Молинас намеренно выдержал драматическую паузу. Потом сказал, чеканя каждое слово:

— Дарование одно, но очень серьезное. Он обладает способностью разрушать барьеры времени для себя и для других. Он умеет входить туда, где время не имеет измерения, где прошлое, настоящее и будущее существуют как единое целое и их можно наблюдать все сразу. Эта сфера чужда душе и недостижима для человека, ею владеет только Бог. Она запретна, ибо в ней слова в начале теряют всякий смысл.

— Но во все эпохи существовали прорицатели или те, кого считали прорицателями.

— Да, но прорицатели — жулики, а пророки обретали свой дар лишь на мгновение, по воле Божьей. Но ничтожный человек, Нотрдам, продвинулся дальше. Ему удалось сдвинуть барьеры времени не по милости Божьей и не благодаря вмешательству демонов, а с помощью особой техники. А если это так, то технику можно передать другим. Понимаете, как велика опасность?

Вместо ответа секретарь Супремы спросил:

— У вас есть доказательства этих способностей Нотрдама?

— Кроме того, что мне сообщала его жена, умершая от чумы два года назад, мне известен только один случай, когда метод Нотрдама привел к успешным результатам. Одна юная дама в Агене, лечением которой он занимался, с удивительной точностью предсказала гибель дофина Франции. Потом оказалось, что совпали все детали.

— Это было детальное предсказание? Вот уж поистине удивительно.

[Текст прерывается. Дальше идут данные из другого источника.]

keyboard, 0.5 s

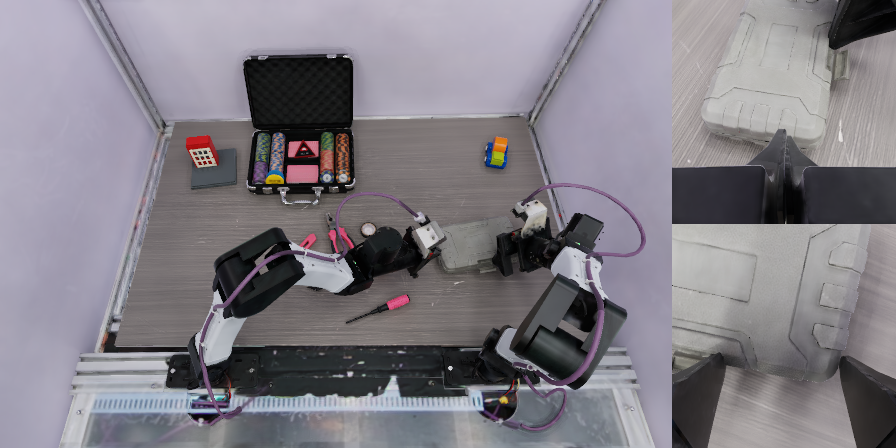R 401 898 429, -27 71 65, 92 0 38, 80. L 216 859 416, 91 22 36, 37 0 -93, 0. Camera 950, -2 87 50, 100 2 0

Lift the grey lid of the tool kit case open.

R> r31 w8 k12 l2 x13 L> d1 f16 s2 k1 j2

— Нет, скорее аллегория, как обычно бывает в снах. Но все основные элементы того, что должно было случиться, были налицо.

Фернандо Ниньо вздохнул.

— Сеньор Молинас, ежегодно делаются сотни, если не тысячи предсказаний. Есть даже альманахи пророчеств, и они с успехом продаются. Одно точное предсказание уравновешивают мириады ошибочных или вовсе бредовых. Чтобы считать вашего Нотрдама реальной опасностью для всего христианства, мне нужны более веские доказательства.

Молинас, хоть и устал от долгого стояния на ногах, вытянулся во весь свой невеликий рост.

— Вот доказательство, которое вы требуете. Вы слышали когда-нибудь слово Абразакс?

Священник, казалось, был поражен.

— Слышал. И что дальше?

— Весь секрет Ульриха из Майнца и Мишеля де Нотрдама заключается в этом слове. И что хуже всего, результаты их практики доступны людям разного происхождения. В том числе и тем отверженным евреям, которых вы… то есть Великий инквизитор Манрике или Супрема… сжигаете повсюду.

— Отчего вы так злы на Нотрдама, а не на его наставника?

— Оттого что Ульрих из Майнца находится в Азии и потому практически недостижим. Но я уверен, что рано или поздно он станет искать контактов с любимым учеником. Это делает Нотрдама ключевой фигурой.

— Отдельно взятый человек не может поставить церковь под угрозу.

— Но целая религия может. Ульрих положил начало собственной секте, секте иллюминатов. Она называет себя церковью и повсюду имеет ответвления. Однако только Нотрдам имел у себя на хранении «Arbor Mirabilis», священный текст еретиков. Только он знает шифр и умеет им пользоваться. Теперь вам ясен смысл моей миссии?

Фернандо Ниньо, на этот раз живо заинтересованный, откинулся на спинку стула и положил руки на крышку стола.

— Сеньор Молинас, я жду, чтобы вы мне разъяснили значение слова «Абразакс» и рассказали что-нибудь еще об иллюминатах. Если вы убедите меня в существовании серьезной опасности, я снова поддержу вашу миссию и постараюсь найти необходимые средства. По крайней мере, пока не закончится период междувластия и новый Великий инквизитор не сменит теперешнего. Если же вы меня не убедите, вам придется смириться с отзывом или с чем-нибудь похуже. А теперь говорите, я вас слушаю.

Молинас кивнул и глубоко вздохнул.

— Все восходит к арабскому мыслителю, известному под именем Аль-Фараби. Но уже до него…

Когда наступила ночь, Молинас и Фернандо Ниньо все еще беседовали.